First, the tutorial serves as a showcase of music information research. The audience can enjoy and study many state-of-the-art demonstrations of music information research based on signal processing and machine learning. This tutorial highlights timely topics such as active music listening interfaces, singing information processing systems, web-related music technologies, crowdsourcing, and consumer-generated media (CGM).

Second, this tutorial explains the music technologies behind the demonstrations. The audience can learn how to analyze and understand musical audio signals, process singing voices, and model polyphonic sound mixtures. As a new approach to advanced music modeling, this tutorial introduces unsupervised music understanding based on nonparametric Bayesian models.

Third, this tutorial provides a practical guide to getting started in music information research. The audience can try available research tools such as music feature extraction, machine learning, and music editors. Music databases and corpora are then introduced. As a hint towards research topics, this tutorial also discusses open problems and grand challenges that the audience members are encouraged to tackle.

In the future, music technologies, together with image, video, and speech technologies, are expected to contribute toward all-around media content technologies based on machine learning.

Course Description (3 hours):

Introduction
Active Music Listening Interfaces Based on Signal Processing and Machine Learning

Toward music listening in the future
Music playback (browsing), music customization, and music discovery (retrieval and recommendation)

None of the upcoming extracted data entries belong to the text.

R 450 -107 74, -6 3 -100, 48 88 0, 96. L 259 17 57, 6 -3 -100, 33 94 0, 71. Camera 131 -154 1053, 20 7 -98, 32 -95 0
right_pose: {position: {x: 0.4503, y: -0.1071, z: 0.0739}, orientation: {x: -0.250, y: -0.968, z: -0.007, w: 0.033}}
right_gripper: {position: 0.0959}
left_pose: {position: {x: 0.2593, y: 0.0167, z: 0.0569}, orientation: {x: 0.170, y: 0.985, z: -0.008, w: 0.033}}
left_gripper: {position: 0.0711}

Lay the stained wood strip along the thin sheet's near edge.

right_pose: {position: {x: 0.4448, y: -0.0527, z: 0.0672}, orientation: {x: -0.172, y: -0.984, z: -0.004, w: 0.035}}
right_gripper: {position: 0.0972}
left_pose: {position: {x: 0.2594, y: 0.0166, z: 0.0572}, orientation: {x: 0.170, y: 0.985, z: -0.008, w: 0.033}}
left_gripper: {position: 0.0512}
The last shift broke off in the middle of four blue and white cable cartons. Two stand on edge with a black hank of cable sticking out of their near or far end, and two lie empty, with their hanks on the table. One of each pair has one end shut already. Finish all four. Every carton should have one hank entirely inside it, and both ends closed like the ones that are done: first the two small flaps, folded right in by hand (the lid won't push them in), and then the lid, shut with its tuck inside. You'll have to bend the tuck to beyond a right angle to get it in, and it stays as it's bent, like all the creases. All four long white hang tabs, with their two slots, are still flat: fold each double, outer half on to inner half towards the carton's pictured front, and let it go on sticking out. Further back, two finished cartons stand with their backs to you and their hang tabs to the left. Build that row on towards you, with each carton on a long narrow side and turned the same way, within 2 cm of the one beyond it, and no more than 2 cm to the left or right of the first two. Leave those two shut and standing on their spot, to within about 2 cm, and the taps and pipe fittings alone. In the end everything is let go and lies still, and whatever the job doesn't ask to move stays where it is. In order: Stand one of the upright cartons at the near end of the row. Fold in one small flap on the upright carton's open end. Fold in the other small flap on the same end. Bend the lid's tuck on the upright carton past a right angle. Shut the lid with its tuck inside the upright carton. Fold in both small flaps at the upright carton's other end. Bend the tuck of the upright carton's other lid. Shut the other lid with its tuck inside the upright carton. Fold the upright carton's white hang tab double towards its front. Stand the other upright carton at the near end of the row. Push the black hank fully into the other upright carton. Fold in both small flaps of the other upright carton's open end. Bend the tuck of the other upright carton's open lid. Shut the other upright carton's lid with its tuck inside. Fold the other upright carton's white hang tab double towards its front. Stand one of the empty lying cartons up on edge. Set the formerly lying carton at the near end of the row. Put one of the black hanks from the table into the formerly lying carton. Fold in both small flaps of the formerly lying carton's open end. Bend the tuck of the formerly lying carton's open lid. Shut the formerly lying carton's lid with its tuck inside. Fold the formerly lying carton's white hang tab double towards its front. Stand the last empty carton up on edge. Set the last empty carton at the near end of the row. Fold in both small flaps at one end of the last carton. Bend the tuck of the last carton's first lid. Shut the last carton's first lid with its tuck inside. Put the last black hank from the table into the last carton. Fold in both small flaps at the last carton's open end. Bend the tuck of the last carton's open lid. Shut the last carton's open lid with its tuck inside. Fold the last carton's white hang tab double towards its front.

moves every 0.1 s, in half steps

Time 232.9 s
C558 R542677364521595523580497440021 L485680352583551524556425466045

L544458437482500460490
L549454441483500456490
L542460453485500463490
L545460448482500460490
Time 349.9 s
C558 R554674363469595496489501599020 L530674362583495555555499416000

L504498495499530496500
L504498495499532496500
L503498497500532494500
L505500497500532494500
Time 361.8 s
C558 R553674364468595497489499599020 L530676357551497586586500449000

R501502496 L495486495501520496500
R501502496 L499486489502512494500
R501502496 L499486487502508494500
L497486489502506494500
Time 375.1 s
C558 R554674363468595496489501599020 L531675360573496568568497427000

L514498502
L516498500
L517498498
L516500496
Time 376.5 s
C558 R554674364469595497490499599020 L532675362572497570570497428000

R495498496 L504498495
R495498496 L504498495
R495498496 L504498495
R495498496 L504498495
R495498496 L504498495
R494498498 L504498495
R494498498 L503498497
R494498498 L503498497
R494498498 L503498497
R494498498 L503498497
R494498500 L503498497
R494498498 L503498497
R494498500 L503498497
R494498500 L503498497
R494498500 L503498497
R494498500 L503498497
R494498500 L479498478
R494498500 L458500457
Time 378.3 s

Singing Information Processing Systems

Systems for listening to singing voices
Systems for music information retrieval based on singing voices
Systems for singing synthesis and a singing robot

Web-related Music Technologies, Crowdsourcing, and Consumer-Generated Media (CGM)

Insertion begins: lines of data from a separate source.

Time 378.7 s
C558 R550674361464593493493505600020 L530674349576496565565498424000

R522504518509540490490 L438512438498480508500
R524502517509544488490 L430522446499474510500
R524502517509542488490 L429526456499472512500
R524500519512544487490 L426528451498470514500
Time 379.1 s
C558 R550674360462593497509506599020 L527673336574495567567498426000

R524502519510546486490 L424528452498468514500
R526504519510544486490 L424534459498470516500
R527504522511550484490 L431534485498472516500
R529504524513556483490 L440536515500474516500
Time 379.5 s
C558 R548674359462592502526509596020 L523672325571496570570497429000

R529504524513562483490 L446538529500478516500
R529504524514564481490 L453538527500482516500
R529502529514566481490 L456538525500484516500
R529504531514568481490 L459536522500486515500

Songle: A crowdsourcing-based web service for Active Music Listening
DanceReProducer: An automatic mashup music video generation system
MusicCommentator: Generating comments synchronized with musical audio signals

(Break [30 minutes])

Unsupervised Music Understanding Based on Nonparametric Bayesian Models

Introduction to Bayesian nonparametrics
Nonparametric Bayesian acoustic models (variants of harmonic clustering and NMF)
Nonparametric Bayesian language models (variants of n-gram models and PCFG)
Multipitch analysis and chord progression analysis

Practical Guide to Getting Started in Music Information Research

Auto tagging
Music Recommendation
Music databases and corpora
Tools available for music information research
Grand challenges

Conclusion and Discussion

About Lecturers:

Masataka Goto (http://staff.aist.go.jp/m.goto/) received the Doctor of Engineering degree from Waseda University in 1998. He is currently a Prime Senior Researcher and the Leader of the Media Interaction Group at the National Institute of Advanced Industrial Science and Technology (AIST), Japan. In 1992 he was one of the first to start work on automatic music understanding, and has since been at the forefront of research in music technologies and music interfaces based on those technologies. Since 1998 he has also worked on speech recognition interfaces, and since 2006 he has overseen the development of web services based on content analysis and crowdsourcing (http://songle.jp and http://en.podcastle.jp). He serves concurrently as a Visiting Professor at the Institute of Statistical Mathematics, an Associate Professor (Cooperative Graduate School Program) in the Graduate School of Systems and Information Engineering, University of Tsukuba, and a Project Manager of the Exploratory IT Human Resources Project (MITOH Program) run by the Information Technology Promotion Agency (IPA).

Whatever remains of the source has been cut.